I went to the kitchen and called over my shoulder, “Want a toaster pastry? Coffee?”
There was a short lag before Nicolas’s answer. “No coffee, and I ate the last pastry when I got back this morning. Aren’t we getting brunch?”
It was a bit past nine. We had agreed earlier in the week that we would get brunch on the weekend, but with the way Nicolas was, I was wary of dragging him out on a Sunday morning.
“Yeah, we can still go, but when did you get home?”
“I got off around four, so probably rolled in around four thirty.”
I opened the cupboards and surveyed the sorry state of edibles. All that was in there was an empty pastry box knocked over on its side. I needed to go grocery shopping, stat. “Don’t you want to sleep some more? You only got a couple hours.”
A grunt from the other room. “I’m fine.”
I grabbed the empty box and tossed it into the recycling bin, then filled two glasses of water and carried them to the living room. I handed one to Nicolas, who leaned to his side and groaned, but took the glass from me.
I flopped down on the couch across from him and threw my cell phone on the coffee table.
We sat in silence for a while as Nicolas sipped his water, his gaze in his cup. Just as I was going to ask him what was wrong, he gave a deep sigh and said, “Hey, tell Tracy I’m sorry I got all moody the other day.”

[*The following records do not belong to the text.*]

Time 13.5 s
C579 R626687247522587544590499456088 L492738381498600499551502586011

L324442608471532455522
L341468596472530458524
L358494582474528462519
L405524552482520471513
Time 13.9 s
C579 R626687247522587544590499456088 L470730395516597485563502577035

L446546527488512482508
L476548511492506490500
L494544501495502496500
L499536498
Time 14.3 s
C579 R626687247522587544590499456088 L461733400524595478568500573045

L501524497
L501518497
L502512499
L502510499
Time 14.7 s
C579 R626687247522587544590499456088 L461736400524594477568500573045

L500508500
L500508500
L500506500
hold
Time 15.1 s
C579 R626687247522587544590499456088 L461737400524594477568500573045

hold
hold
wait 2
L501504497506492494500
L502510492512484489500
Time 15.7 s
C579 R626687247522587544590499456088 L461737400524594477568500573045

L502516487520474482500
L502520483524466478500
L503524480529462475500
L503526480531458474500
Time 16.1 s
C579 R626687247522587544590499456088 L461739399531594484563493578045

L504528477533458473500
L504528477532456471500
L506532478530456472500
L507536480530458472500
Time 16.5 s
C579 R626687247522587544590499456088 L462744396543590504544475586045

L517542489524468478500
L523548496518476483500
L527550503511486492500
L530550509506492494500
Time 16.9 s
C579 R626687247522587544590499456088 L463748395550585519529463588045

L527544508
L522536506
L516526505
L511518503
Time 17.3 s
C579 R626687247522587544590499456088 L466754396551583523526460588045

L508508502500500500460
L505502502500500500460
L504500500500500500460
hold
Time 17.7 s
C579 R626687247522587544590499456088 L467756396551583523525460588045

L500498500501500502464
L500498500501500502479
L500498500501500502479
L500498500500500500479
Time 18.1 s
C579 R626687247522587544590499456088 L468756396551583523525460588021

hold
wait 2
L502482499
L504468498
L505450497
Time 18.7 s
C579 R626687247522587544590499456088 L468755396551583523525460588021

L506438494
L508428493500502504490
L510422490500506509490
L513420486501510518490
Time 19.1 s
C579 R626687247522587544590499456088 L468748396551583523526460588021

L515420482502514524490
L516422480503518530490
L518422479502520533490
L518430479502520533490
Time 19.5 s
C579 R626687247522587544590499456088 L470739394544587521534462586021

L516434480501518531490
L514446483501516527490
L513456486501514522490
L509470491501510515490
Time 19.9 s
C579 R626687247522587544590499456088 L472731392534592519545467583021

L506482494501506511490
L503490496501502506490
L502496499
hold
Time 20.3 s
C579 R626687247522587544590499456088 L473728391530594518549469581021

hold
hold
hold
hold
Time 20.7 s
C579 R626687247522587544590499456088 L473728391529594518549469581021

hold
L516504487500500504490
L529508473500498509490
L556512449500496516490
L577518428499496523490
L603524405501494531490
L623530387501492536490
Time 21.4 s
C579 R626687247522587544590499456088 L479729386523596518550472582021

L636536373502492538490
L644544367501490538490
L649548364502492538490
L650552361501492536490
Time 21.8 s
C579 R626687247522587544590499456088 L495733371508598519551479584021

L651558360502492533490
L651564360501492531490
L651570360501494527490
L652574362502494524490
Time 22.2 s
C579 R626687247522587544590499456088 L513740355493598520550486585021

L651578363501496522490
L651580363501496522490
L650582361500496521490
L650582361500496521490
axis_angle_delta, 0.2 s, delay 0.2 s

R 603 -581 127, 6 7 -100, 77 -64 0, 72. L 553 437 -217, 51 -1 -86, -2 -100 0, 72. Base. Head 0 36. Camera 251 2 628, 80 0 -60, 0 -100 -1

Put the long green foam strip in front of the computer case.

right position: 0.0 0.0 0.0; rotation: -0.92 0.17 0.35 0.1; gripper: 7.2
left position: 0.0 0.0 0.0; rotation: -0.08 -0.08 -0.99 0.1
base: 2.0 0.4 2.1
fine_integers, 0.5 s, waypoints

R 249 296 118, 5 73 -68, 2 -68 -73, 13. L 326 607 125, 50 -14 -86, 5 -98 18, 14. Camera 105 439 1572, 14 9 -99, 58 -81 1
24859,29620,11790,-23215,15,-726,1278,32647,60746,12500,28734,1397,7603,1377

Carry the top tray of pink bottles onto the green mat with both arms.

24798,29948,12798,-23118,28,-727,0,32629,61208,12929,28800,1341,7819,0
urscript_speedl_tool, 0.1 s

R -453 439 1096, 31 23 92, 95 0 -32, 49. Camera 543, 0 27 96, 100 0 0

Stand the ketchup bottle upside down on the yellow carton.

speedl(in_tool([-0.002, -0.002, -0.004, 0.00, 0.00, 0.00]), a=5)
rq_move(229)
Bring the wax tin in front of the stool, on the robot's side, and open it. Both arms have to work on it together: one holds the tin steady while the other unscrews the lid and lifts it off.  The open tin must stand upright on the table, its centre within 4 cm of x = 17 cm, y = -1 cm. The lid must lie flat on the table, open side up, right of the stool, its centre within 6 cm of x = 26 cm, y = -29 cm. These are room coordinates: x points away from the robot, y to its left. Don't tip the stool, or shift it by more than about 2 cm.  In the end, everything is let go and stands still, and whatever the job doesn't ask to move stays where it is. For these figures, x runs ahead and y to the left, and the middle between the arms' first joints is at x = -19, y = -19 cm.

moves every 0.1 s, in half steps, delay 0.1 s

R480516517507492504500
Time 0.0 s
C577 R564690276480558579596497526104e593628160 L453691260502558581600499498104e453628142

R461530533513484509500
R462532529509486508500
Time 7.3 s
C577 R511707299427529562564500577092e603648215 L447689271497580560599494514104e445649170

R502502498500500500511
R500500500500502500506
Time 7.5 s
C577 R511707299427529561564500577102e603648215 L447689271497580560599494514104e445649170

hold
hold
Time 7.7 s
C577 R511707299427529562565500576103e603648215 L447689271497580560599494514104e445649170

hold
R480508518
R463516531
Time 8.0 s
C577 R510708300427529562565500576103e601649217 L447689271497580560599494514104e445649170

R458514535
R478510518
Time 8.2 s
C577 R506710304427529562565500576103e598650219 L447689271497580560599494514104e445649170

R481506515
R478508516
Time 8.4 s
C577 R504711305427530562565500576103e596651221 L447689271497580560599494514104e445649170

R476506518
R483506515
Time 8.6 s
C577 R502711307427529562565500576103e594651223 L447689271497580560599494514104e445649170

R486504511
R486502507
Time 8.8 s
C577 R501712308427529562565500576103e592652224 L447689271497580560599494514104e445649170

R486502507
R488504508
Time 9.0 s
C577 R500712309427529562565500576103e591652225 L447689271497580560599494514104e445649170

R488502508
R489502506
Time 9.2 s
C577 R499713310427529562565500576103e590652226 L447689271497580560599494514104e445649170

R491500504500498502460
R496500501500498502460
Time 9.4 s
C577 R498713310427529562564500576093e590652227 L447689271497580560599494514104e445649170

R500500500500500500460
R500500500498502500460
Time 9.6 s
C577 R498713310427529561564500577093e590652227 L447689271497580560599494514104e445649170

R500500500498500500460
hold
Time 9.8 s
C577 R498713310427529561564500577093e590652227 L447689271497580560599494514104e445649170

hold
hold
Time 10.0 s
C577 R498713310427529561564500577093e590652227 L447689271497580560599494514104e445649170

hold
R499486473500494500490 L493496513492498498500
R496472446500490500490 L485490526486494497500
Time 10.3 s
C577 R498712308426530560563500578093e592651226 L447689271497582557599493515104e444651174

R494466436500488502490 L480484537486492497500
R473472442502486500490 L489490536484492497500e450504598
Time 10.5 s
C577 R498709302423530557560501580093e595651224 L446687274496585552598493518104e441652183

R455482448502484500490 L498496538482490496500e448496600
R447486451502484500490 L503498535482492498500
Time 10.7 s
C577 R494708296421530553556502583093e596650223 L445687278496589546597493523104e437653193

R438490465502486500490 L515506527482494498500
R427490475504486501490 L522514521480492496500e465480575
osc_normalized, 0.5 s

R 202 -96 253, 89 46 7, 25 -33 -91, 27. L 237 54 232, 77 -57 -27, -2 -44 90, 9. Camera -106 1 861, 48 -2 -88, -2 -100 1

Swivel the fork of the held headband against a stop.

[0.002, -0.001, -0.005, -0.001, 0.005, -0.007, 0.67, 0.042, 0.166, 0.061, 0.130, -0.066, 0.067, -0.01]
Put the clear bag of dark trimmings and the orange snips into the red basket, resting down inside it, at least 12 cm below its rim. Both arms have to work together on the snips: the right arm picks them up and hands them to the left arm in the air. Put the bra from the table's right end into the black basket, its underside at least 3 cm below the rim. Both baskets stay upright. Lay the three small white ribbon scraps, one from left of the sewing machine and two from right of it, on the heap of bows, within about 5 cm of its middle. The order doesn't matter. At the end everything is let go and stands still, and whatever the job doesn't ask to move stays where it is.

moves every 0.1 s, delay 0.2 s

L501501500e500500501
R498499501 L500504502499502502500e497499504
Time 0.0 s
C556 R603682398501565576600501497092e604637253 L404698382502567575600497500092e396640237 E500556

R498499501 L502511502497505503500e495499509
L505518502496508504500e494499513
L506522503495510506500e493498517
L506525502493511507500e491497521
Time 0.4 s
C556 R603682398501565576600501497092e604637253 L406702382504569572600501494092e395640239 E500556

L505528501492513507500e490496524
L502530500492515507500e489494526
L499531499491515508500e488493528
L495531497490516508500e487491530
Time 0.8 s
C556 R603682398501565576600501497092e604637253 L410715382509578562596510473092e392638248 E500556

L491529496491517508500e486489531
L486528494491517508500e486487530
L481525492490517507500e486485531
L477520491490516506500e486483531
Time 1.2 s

Where was this coming from? Was this what he was torn up about on the inside? When Nicolas glanced up at me, I smiled, adding a comforting tone to my answer.
“She’s a big girl, she can handle it.”
Far from being comforted, Nicolas slouched further and shook his head. “Yeah, well, I got uncomfortable. But I still shouldn’t have acted like an asshole.”
“Sure,” I said. I studied Nicolas for a moment, then added, “Why did you get all touchy about that question? It’s not that big of a deal that you take pictures.”
Nicolas grunted and shrugged his broad shoulders, but he clearly averted my gaze. He scratched the short beard growth along his jawline. “I don’t feel like getting into it now.”
“Or ever.”
“Probably.”
“That’s not healthy.”
Nicolas scoffed loudly. “No offense, but you’re hardly one to preach to me about a healthy state of mind.”
I dropped the line of questioning with a sigh. “True.”
Nicolas drained the rest of his water and stood up abruptly. As he made his way to the bar, he asked, “So how’s the article with Alistair?”
Now it was my turn to give a scoff and a laugh. “Talking about things I don’t want to get into now …”
Nicolas didn’t answer, but pushed aside some picture frames to reach towards a row of bottles against the wall. He grabbed one, Macallan scotch, and uncorked it.
I watched his movements, then said, “Honest?”
“Honest,” Nicolas said.
I sighed and leaned against the cushions. “It feels strange. It feels like we’re going … like something is going on. As if we’re moving back towards how we were before.”
“Yeah?” Nicolas cocked a brow as he poured himself a drink. I eyed the scotch in his glass.
“Isn’t it a bit early for boozing?”
“You’re changing the subject,” Nicolas said.
“Only because I don’t want you to get wasted before ten.”
Nicolas gave a loud grunt and crashed roughly back on the couch. “I got home right before sunrise after a twenty-hour shift. The only thing that got me through was the thought of pancakes and Macallan. Don’t start, Flo, I’m stressed to death.”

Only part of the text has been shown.